The Reverend Dwight Jess “Skip” Shanley, 76, associate pastor of Crossroads Cumberland Presbyterian Church in Little Rock, Arkansas (Arkansas Presbytery), died January 11, 2021, of COVID-19. Dwight was born May 8, 1944 in Rome, New York to Dwight Ralph and Alma Rosland Shanley and was raised in Hillside, New York, in the United Methodist Church. He graduated from Central High School in Boonville, New York, in 1962, and then served in the U.S. Navy. In 1966, Dwight married Martha Nestle.
Trained in electrical engineering in high school, Dwight worked for 30 years for AT&T as an installer. The Shanley family moved to Arkansas in 1976. Dwight called the relocation “dramatic.” There they attended a Cumberland Presbyterian Church where Dwight became an elder. Dwight struggled with and resisted a call to ministry beginning in his teens. Relocation to Arkansas provided the impetus to accept the call. Dwight was received as a candidate by Ewing-Burrow Presbytery in Arkansas in 1980 and began taking courses at Memphis Theological Seminary. He was licensed in October 1982, and, having complete the Cumberland Presbyterian home study course, ordained March 11, 1984.
Proud to be a “tent maker” during the early years of his ordination and drawn to small rural churches, Dwight looked on part time ministry as a way to help struggling congregations without placing them under undue financial responsibility. Still, he looked forward to devoting all of his time to ministry.
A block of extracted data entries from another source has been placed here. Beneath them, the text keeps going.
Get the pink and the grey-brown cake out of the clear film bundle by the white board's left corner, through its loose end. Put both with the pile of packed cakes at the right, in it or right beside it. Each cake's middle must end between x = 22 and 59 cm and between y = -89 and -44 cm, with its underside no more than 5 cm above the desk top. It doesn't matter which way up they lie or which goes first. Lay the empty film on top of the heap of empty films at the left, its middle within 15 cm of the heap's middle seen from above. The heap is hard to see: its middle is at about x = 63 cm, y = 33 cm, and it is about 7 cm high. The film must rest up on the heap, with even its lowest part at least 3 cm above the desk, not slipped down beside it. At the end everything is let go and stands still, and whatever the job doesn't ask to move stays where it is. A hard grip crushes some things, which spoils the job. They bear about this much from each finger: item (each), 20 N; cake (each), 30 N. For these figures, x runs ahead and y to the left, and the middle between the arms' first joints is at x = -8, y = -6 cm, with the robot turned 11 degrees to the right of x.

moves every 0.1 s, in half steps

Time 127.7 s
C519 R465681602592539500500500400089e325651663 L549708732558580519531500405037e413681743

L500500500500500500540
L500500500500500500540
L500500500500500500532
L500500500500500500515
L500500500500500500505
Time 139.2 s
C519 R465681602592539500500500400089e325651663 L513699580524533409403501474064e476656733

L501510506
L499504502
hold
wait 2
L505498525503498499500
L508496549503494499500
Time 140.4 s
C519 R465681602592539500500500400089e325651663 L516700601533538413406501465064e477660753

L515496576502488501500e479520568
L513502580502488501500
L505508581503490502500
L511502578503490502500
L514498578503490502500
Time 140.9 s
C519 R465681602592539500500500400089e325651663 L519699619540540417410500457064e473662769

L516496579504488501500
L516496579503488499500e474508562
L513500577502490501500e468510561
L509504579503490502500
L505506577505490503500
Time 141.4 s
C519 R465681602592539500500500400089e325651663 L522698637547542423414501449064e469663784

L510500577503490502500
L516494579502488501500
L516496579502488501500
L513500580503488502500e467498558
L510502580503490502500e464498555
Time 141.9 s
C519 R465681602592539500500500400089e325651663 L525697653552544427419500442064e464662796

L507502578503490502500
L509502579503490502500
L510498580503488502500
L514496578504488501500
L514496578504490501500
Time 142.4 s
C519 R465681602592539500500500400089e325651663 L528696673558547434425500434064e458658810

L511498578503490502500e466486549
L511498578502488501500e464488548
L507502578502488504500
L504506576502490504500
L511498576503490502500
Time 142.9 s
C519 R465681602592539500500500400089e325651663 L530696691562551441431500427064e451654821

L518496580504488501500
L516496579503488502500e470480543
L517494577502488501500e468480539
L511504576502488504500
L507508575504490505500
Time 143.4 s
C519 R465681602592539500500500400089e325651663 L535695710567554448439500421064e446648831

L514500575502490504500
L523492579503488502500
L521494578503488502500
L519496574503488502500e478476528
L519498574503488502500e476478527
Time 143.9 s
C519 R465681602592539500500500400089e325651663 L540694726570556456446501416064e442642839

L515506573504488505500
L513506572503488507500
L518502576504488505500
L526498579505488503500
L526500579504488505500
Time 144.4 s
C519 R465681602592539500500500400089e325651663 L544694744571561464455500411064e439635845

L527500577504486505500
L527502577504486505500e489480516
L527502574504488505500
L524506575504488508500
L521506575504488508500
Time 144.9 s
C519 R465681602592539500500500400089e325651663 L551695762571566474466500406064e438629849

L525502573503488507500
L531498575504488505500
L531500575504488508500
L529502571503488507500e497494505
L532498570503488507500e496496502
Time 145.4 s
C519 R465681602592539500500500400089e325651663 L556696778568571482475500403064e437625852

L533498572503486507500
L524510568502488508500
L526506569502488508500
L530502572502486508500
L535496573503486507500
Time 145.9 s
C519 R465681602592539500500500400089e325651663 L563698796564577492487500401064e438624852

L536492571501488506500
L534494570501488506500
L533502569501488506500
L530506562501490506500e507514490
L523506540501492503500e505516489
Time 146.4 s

He left AT&T for full-time ministry in 1995. He came to love Arkansas and spent his entire ministry in the bounds of what is now Arkansas Presbytery.
He served Little Rock, Arkansas, First Cumberland Presbyterian Church as associate pastor and director of Christian education under the Reverend Dr. Ed Hollenbeck before returning to the church as interim pastor. He was then called to an interim pastorate for Pine Bluff, Arkansas, Cumberland Presbyterian Church which turned into a full-time pastorate. Dwight served the Campground Cumberland Presbyterian Church in Hampton, Arkansas, for several years before being called to shepherd a new church development in Bryant, Arkansas.
Dwight took leadership of what was initially called the Benton/Bryant Fellowship in March 2008. The fellowship became the Crossroads Cumberland Presbyterian Church. There he served until his semi-retirement. After the Reverend James Ryan was called to the pastorate in 2016, Dwight served as associate. He also wrote poems. At the time of his death, Dwight was still serving the Crossroads congregation.